清人は何より年端もいかない子どもたちの運命を案じた。
「七つまでは神のうち」という言葉がある。
その通りだ、と清人は思った。それこそ7歳くらいまでは、およそ人間離れした美しさ、精神性が子どもたちにはあると。
でもだからこそ、それぐらいの年齢の子どもたちが虐待を受けるニュースは見ていて心が痛んだ。
子どもを車内に置き去りにして、熱中症で亡くなったりするニュースを聞くことがあった時、清人は色々なことを想像した。
その子どもたちは一体どれほど苦しんだのだろうか。頭痛や吐き気がして意識も朦朧としながら、それでもなお親を信じ、親を愛し、あのむせ返るほど不快な灼熱状態の車内に取り残された子どもたちが、「ママ、パパ」と叫ぶ姿を想像すると、胸が張り裂けそうな思いになった。

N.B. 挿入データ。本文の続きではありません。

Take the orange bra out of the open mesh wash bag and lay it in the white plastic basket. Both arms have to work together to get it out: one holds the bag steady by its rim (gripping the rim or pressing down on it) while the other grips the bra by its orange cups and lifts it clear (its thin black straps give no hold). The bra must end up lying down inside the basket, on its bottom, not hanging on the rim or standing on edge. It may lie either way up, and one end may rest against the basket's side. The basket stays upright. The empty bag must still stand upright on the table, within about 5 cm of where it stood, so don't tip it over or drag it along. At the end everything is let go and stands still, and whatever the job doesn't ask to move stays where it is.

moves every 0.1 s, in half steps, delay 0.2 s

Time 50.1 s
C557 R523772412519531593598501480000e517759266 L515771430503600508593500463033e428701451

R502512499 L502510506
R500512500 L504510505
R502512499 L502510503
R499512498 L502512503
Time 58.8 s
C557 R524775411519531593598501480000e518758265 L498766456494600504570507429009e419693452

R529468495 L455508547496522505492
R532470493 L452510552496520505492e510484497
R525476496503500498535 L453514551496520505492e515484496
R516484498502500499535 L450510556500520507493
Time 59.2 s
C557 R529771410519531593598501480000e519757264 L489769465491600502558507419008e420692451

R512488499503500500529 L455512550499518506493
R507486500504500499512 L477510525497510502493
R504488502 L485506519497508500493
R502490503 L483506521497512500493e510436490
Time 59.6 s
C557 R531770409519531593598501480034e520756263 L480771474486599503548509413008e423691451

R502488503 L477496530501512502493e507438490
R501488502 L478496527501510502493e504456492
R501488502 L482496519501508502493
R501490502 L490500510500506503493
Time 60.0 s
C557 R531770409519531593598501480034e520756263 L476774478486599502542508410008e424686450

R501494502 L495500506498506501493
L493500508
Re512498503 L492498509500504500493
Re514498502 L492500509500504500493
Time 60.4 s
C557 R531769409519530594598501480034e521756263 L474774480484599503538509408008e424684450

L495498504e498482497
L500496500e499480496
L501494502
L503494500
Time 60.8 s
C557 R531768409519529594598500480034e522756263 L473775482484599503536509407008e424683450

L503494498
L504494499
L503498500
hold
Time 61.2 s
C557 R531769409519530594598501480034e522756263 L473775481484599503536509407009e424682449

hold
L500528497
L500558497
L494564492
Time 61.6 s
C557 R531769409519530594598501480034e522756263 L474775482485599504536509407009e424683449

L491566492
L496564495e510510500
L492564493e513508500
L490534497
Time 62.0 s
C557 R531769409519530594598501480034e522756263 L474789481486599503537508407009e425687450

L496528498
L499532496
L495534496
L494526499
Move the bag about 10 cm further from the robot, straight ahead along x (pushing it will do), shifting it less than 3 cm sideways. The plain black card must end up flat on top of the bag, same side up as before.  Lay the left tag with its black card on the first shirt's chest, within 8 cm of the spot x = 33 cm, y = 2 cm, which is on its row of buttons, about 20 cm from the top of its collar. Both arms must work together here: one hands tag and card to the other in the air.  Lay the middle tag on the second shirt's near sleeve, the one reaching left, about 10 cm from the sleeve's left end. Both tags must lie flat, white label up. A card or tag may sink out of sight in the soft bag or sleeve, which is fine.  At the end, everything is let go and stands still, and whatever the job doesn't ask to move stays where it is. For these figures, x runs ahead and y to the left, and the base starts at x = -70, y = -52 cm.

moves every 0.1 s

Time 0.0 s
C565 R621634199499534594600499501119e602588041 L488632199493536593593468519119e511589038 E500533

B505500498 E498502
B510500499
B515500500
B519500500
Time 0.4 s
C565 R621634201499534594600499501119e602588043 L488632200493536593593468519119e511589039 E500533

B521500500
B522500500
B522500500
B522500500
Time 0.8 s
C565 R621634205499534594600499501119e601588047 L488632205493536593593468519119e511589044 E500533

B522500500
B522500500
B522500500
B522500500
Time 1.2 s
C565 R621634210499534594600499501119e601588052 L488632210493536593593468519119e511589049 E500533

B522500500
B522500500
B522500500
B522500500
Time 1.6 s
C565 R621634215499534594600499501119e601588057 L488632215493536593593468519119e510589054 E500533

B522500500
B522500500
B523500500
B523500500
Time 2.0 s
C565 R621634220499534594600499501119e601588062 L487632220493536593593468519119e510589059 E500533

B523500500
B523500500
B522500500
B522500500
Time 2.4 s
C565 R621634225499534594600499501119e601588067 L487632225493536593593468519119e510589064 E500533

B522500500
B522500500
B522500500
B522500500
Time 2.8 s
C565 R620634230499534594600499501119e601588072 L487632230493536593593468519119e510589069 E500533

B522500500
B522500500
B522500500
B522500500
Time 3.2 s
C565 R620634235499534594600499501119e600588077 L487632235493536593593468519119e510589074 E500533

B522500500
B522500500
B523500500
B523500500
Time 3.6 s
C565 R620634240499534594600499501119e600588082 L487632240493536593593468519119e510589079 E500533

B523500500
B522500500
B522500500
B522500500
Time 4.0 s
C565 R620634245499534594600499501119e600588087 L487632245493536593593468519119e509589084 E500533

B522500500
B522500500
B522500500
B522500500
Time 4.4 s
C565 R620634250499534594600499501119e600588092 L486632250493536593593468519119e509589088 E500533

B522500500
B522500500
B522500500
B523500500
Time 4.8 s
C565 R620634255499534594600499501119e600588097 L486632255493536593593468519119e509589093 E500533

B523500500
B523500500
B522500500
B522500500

(なぜその子たちがそんな目に遭わなければならないのか)
(一体どうすれば、その子どもたちの苦痛は、苦悩は、癒されるのだろうか)
このことは、何十回何百回考えたことか。
子どもたちにとって『苦しむ』ということがどれだけ大きいものか清人は分かっていた。
子どもにとって、学校と家庭は世界の全てであり、大人のようにストレスを受け流す技術も視野の広さもなかなか持てないものだ。
だからこそ、『虐待』というものがどれだけ子どもに深刻な苦痛と影響を与えるかは分かっていた。
清人は虐待の痛ましい犠牲者である子どもたちの運命と、今日の出来事を思い出した。そうすると、ふと涙が出てきた。
(何も泣くことはないだろ)
そう冷静に思ってはみたものの、涙は清人の意思とは無関係に流れ続けていた。